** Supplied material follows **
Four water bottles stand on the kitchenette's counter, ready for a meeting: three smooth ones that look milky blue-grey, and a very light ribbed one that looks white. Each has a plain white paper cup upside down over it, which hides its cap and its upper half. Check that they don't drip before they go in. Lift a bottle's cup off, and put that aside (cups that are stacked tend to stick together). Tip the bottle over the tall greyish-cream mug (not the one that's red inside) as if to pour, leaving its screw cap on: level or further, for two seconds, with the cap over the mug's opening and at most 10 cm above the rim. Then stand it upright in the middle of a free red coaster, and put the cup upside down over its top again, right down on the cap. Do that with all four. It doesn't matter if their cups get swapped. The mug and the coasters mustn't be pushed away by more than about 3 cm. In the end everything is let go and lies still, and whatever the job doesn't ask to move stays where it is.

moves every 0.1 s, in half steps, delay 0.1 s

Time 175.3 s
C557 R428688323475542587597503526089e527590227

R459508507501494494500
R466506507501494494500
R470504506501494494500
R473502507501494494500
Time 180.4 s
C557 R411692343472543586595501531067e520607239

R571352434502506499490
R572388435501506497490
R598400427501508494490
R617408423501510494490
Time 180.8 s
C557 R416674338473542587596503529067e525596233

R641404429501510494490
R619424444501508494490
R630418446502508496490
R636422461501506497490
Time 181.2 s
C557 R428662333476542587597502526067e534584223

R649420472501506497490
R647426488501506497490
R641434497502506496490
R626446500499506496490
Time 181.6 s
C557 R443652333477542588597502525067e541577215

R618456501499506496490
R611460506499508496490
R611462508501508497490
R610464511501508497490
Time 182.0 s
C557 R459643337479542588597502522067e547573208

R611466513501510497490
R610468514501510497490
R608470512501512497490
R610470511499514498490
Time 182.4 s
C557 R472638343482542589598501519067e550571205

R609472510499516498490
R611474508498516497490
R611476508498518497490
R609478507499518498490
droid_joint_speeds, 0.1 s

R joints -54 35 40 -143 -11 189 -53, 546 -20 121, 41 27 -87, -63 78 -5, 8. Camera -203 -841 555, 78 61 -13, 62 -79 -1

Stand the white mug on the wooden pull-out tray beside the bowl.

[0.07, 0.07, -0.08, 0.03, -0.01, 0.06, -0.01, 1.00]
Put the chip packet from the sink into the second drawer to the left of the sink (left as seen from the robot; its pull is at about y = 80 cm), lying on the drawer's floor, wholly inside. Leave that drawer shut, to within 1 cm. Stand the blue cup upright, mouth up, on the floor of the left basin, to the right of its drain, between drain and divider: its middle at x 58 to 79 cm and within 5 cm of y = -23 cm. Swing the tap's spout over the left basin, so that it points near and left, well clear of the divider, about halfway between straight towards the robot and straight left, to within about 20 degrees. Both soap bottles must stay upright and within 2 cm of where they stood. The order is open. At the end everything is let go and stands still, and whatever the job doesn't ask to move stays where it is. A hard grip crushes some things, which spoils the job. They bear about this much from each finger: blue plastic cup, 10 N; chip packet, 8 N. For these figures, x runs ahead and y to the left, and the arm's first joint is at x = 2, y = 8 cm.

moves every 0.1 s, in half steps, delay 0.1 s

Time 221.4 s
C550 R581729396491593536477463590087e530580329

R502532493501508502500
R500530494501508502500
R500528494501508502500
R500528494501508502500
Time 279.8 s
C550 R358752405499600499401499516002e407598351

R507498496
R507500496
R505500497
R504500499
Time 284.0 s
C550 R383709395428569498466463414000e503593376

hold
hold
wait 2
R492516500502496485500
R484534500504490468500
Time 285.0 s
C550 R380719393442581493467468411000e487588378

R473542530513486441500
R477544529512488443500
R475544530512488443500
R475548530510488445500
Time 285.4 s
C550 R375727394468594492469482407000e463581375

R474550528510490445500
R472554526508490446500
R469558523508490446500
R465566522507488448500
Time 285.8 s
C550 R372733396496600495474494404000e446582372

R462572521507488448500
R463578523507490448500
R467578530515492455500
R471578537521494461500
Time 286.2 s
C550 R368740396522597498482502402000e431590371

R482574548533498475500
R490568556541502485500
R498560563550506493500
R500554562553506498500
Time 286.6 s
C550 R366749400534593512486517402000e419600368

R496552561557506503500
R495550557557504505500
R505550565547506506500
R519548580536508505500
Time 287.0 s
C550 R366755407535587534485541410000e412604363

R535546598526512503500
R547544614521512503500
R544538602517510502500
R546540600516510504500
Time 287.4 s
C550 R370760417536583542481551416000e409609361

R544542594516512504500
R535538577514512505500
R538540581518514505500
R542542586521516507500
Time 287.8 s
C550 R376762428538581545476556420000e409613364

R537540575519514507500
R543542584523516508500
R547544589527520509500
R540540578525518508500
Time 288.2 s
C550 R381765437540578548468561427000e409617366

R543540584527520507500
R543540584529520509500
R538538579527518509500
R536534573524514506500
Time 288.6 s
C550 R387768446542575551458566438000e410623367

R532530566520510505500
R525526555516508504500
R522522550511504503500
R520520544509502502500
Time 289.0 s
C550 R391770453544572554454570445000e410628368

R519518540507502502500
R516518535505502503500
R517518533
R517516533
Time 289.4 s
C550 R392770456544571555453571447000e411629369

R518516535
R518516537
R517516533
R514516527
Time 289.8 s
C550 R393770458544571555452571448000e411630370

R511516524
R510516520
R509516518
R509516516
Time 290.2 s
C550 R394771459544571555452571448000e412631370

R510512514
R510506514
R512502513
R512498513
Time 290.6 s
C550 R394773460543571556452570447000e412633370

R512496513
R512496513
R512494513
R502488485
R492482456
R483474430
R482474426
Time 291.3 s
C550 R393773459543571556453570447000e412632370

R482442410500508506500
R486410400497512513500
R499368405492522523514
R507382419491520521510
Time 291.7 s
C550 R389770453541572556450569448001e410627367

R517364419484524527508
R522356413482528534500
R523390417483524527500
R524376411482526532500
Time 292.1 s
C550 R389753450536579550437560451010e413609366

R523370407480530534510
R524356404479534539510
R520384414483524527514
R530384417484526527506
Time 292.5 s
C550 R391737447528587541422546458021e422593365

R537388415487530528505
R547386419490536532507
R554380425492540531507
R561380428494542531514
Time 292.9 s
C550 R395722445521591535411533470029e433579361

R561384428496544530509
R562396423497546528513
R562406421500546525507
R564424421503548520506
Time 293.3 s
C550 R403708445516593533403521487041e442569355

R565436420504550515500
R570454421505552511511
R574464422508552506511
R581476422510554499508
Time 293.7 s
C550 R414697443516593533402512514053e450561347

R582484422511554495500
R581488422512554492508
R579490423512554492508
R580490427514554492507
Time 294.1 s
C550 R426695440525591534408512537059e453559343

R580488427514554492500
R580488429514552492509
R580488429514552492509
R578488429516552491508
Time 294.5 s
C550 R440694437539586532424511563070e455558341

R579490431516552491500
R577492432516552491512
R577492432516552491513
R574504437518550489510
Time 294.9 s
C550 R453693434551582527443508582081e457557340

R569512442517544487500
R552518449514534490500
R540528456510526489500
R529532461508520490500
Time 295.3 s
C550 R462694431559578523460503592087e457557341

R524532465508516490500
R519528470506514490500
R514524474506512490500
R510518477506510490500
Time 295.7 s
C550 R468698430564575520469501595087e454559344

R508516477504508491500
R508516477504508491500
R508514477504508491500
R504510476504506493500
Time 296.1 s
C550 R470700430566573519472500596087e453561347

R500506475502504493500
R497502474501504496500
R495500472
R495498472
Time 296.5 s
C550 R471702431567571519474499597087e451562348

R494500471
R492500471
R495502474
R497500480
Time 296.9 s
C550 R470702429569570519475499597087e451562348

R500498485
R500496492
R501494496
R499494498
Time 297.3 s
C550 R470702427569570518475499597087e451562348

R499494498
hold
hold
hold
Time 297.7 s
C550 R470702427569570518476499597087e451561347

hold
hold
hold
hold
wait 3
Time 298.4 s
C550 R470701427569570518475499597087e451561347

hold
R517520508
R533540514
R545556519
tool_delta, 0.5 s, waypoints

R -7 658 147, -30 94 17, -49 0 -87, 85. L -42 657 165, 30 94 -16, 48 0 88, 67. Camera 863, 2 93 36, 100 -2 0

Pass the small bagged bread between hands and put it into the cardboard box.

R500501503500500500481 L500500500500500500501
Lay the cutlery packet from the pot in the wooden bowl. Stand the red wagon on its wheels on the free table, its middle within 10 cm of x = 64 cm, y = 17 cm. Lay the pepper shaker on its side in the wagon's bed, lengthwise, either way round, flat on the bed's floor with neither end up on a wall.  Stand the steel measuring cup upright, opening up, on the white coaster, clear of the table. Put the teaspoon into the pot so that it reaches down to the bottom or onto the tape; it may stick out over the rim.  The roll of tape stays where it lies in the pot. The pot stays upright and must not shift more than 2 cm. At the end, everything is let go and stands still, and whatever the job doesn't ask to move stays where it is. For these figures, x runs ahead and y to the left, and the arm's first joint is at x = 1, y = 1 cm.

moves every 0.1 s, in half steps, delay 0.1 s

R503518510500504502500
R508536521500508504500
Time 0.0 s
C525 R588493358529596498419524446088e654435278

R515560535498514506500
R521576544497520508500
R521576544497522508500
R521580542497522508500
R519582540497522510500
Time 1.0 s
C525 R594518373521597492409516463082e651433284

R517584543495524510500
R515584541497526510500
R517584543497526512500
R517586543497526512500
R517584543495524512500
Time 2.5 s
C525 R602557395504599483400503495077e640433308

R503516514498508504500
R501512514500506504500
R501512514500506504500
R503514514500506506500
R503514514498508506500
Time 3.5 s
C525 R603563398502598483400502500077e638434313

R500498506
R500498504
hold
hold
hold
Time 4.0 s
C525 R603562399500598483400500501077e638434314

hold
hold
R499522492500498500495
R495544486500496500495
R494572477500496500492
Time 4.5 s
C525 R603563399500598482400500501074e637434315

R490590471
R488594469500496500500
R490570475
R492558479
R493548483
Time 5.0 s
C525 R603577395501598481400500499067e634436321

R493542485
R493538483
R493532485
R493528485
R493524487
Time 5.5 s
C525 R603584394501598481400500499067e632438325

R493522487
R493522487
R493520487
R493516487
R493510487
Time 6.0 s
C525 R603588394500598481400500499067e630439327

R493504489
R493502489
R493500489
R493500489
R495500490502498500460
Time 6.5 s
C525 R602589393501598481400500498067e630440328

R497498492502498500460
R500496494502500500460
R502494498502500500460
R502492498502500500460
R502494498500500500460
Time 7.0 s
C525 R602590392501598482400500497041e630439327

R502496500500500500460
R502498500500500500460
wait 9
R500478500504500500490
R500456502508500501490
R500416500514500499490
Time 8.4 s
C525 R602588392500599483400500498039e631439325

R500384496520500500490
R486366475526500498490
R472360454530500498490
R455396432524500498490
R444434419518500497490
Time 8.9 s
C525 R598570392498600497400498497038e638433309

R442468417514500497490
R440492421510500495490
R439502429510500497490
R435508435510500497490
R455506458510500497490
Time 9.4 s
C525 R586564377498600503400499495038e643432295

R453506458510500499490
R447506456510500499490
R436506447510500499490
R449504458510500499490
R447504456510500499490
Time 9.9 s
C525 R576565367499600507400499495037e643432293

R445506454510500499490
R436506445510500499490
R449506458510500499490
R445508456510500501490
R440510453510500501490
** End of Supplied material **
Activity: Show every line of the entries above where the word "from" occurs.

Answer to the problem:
Put the chip packet from the sink into the second drawer to the left of the sink (left as seen from the robot; its pull is at about y = 80 cm), lying on the drawer's floor, wholly inside. Leave that drawer shut, to within 1 cm. Stand the blue cup upright, mouth up, on the floor of the left basin, to the right of its drain, between drain and divider: its middle at x 58 to 79 cm and within 5 cm of y = -23 cm. Swing the tap's spout over the left basin, so that it points near and left, well clear of the divider, about halfway between straight towards the robot and straight left, to within about 20 degrees. Both soap bottles must stay upright and within 2 cm of where they stood. The order is open. At the end everything is let go and stands still, and whatever the job doesn't ask to move stays where it is. A hard grip crushes some things, which spoils the job. They bear about this much from each finger: blue plastic cup, 10 N; chip packet, 8 N. For these figures, x runs ahead and y to the left, and the arm's first joint is at x = 2, y = 8 cm.
Lay the cutlery packet from the pot in the wooden bowl. Stand the red wagon on its wheels on the free table, its middle within 10 cm of x = 64 cm, y = 17 cm. Lay the pepper shaker on its side in the wagon's bed, lengthwise, either way round, flat on the bed's floor with neither end up on a wall.  Stand the steel measuring cup upright, opening up, on the white coaster, clear of the table. Put the teaspoon into the pot so that it reaches down to the bottom or onto the tape; it may stick out over the rim.  The roll of tape stays where it lies in the pot. The pot stays upright and must not shift more than 2 cm. At the end, everything is let go and stands still, and whatever the job doesn't ask to move stays where it is. For these figures, x runs ahead and y to the left, and the arm's first joint is at x = 1, y = 1 cm.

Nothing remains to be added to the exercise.